不过物理上的空落落却是令人享受的——这份扰乱带来的空旷感,并不会被口罩所拥塞窒息。骑行的时候伸出手,摸到流动的空气,五指聚拢又分离,再翻转手掌体会那种穿梭的灵动感。我很迷恋这样的感觉,以至于当带着不情愿心情到来的人群突然出现在小于1.22米的距离内时,我只能逃似地穿梭在那片乌压压的阴影中,死命抓住衣角,剩一双探测障碍物的眼睛。戴好帽子,低着头,嘴里反复默念"拥挤才是常态"的咒语,才能消解随时可能发生的摩肩擦踵带来的恐惧。
在午后,当蝉鸣与耳鸣一同喧嚣起来的时候,不远处的道路油光发亮,热浪扑面而来。在白色跳动的眩晕中,血管的印迹在视网膜上清晰了起来,我只好用会厌软骨把棕褐色混着酒精的液体推向胃中,感到食道火辣辣的疼,太阳穴的突突跳动。放置在桌面上被遗忘半日的鲜牛奶,拧开瓶盖喝下时,入嘴的全是凝结的乳块,慌忙冲进盥洗室拿清水一遍遍冲洗留下异味的舌苔。不过这样的天气并非多数,此间的杭城,依旧保留着它本源性的特色,比方说刚归来时被褥所散发的霉味(其实是本人偏爱的味道)。总是能看见他口中的尾巴云——绿荫下干燥的灰尘,会被连绵的梅雨打湿成泥浆,黏糊糊地吧嗒在凉鞋里不听话的大脚趾上,贯穿在许多个与你们有关的行程中。而倏忽而至的暴雨,有时夹杂着雷暴与闪电:我站起身绕过专注的你们,望向灯光晃灭的窗外,感觉湿闷的呼吸撼动不了一潭死水的思绪,又从心底生成一种莫名的平静感;倘若偏偏不凑巧,冰凉叠加在了自己恍惚的身体上,还可以成功经历一段宛若搬运尸体的路,幸运是所有的不幸都有被看见。同样质地的夏日附属物,还有淌在了浅木色书桌上的、西瓜红色的糖汁,嫌弃塑料袋中有灰尘的自己,还是大块朵颐地吃掉了盘中物。
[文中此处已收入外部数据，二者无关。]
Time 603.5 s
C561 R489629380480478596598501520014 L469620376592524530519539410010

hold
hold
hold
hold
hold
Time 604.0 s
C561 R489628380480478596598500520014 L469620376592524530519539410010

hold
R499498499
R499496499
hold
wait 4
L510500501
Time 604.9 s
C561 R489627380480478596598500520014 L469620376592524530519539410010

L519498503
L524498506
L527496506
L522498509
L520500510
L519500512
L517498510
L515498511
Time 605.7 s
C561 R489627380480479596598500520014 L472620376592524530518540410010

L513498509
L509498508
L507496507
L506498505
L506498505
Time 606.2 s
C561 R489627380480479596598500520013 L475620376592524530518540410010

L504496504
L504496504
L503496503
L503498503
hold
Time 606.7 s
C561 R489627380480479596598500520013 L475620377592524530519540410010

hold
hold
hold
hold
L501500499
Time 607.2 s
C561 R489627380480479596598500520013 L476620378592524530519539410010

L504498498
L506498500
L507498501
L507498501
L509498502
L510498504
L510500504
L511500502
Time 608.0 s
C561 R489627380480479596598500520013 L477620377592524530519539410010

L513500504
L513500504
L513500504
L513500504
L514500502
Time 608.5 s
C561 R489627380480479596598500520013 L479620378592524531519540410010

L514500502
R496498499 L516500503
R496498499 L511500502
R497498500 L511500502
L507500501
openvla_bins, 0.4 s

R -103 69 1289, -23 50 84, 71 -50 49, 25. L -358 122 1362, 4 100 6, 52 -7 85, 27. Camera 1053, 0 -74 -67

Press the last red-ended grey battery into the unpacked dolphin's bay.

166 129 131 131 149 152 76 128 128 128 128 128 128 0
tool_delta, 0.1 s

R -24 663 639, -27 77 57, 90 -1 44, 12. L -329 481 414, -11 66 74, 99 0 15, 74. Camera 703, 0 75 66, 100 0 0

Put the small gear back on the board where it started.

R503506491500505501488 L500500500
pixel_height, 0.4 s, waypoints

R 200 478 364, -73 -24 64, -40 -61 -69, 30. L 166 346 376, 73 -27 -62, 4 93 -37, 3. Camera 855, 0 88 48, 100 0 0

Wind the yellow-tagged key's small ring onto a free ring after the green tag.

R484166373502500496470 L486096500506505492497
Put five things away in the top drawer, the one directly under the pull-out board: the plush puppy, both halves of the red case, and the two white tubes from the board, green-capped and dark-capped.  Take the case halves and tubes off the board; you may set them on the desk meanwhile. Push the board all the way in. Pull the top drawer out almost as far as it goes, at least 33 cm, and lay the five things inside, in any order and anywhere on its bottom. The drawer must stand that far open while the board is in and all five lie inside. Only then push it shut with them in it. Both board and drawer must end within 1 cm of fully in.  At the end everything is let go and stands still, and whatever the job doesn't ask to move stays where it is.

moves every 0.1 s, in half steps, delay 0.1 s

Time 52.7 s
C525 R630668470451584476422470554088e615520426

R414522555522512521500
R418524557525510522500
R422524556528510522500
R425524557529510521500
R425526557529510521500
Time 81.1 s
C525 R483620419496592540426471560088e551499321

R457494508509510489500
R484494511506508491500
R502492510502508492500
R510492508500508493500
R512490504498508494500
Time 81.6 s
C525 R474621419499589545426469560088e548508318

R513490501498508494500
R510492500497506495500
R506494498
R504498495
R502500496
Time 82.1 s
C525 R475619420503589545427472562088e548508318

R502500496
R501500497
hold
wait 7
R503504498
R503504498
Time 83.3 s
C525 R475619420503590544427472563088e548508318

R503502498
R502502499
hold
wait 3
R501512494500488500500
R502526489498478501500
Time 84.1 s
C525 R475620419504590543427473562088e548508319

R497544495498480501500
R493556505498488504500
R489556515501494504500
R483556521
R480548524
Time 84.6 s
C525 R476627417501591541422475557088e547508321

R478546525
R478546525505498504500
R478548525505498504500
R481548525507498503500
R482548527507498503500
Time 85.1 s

那天晚上从蓝田的大铁门中奔跑过来的女孩,着卡其色风衣与可爱装饰的浅蓝牛仔裤。身边的某人把这身装扮好好惊讶了一番,惹得她用略带嫌弃的语气怪罪道:“说得好像你在夏天以外见过我一样。”我们都嘎嘎大笑了。
回忆的时候,发现——原来还不到半年呢,原来一个完整的春夏秋冬还没有一起走过呢——却觉得这是人生中被填得最满满当当的日子。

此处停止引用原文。